This is why I subscribe to a minimalist approach to blogging: do only what you need, when you need to do it. This is a philosophy that I stand by.

There are far too many ways to get distracted while blogging. It’s important to stay focused and not waste timing taking actions that aren’t productive. You should be out in the world living your life, not spending hours in front of a computer gaming the blogging industry.

Focus on what is important for your blog. Don’t worry about what is important for other people’s blogs.

I’ve noticed that there are a lot of people trying to make money blogging. I think this approach to blogging might help them find success. If you know an upstart blogger who is spending too much time blogging, perhaps send them this article?

This is my minimalist philosophy for blogging.

I hope these observations can help you with your blog.

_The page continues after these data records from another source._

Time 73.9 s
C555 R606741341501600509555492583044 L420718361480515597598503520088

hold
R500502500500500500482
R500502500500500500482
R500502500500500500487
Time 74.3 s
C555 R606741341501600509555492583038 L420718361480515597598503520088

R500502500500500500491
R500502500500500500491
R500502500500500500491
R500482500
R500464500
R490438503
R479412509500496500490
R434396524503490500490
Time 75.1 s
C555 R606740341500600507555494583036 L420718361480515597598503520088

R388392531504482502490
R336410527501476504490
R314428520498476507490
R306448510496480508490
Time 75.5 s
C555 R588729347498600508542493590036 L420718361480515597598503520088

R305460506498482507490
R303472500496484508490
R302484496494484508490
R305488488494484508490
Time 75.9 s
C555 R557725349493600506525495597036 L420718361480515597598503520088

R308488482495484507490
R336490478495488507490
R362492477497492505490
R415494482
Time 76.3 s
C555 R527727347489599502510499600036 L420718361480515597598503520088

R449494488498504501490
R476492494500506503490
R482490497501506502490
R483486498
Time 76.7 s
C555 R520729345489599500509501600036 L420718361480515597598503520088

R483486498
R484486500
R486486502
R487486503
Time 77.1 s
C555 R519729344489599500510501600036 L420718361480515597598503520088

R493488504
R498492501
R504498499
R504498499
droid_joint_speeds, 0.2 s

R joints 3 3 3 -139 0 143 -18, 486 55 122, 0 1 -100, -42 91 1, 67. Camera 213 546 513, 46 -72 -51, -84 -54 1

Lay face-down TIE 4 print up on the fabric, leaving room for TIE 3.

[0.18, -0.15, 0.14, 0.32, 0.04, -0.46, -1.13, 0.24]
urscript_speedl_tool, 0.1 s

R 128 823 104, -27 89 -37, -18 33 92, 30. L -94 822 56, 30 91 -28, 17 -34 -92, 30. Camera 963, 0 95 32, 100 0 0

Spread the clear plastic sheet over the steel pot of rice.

  1. Make each tweet important. I only Tweet when I feel that it’s contributing to my reader’s lives. I don’t tweet about my stories multiple times a day, because I assume if my readers are interested enough in what I have to say they will find my Tweet or subscribe to my RSS feed. The most important aspect of Twitter, for me, is sharing stories with my readers that other bloggers in my niche are writing. I never tweet about what I ate for breakfast.
  2. Automate what you can. Many aspects of blogging can be done automatically. Why tweet your morning story, when you can have WordPress do it for you? I have as many plugins as I can enabled that share my blog stories with the world. This way I don’t have to manually share each story on every social networking site.
  3. Set aside time for writing. I make time to write my posts, usually this is around 5pm. I have the biggest ideas around that time, so this time works for me. Other people work better in the early morning, or later at night. Write at a time when your brain works best. During my writing time I turn off everything and just write. I use a program called WriteRoom, which turns my computer into a simple word pressor. I don’t turn off WriteRoom until I’m done writing for the day.
  4. Do your research before you write. If I need background information for my stories,  I make sure to fetch it before my dedicated writing time. This way I don’t get sidetracked during my writing process.
  5. Check stats once a week. I know, stats are addictive. I try to check my blog stats only once a week, on Monday morning –okay, sometimes I’ll cave midweek and check in just in case, but I’m trying to be better. I take a quick inventory of which stories did well in the previous week, and which did not. You don’t need to stress over stats, they inevitably fluctuate, there’s nothing you can do about that. Spending the time you use on stats on writing, and I promise you the stats will get better.
  6. Write only posts that are valuable to your readers. I sometimes have bad ideas. Just because I wrote something, it doesn’t mean I need to actually post it. As a blogger, you are responsible for your reader’s time as well as your own. Ask yourself if the story you’re writing is valuable to your readers. If it’s not maybe there is a way to make it more useful. If there’s no hope, scrap it. There will be other ideas for blog posts.
  7. Don’t mess with the template. Once you get a good template set up, don’t change it! I’ve struggled with this in the past, because I love tweaking a design until it’s perfect. I spent a week at the launch of my blog making the template perfect and now I just leave it. When you make changes be sure to think them through and execute them decisively. Don’t change your entire template unless absolutely necessary, this will confuse your readers.
  8. Don’t write about your frustrations with monetizing your blog. Making money from your blog is hard. Instead of venting your frustrations, maybe consider spending that time writing up a business plan, visit Problogger for tips on making money blogging, or check out some of the tips at Leo Babauta’s A-List Blogging Bootcamp.
  9. Keep posts short. Long posts take time to read. Try to condense your information into the smallest space possible. A short post that conveys an equal amount of information as a long post will do many times better.
  10. Blog less. I find that three posts a week on Far Beyond The Stars is plenty. Sometimes I might have a big idea and just want to get it out there though, but most of the time three posts is more than enough. If you need to post twelve times a day to keep the traffic coming, that’s a sure sign that you’re not contributing value to your reader’s lives.
  11. Let your value do your marketing. I don’t spend time marketing my blog. I don’t spend hours commenting on other people’s blogs in the of chance their visitors will take an interest in me. I don’t add 10,000 people on Twitter and hope they add me back. I see people doing this, and I don’t understand why they would want to. They may get followers this way, but few of them will really care about the content. Instead, spend as much time creating insanely valuable content. This way your content will do your marketing for you. When your writing helps people, they will share it for you.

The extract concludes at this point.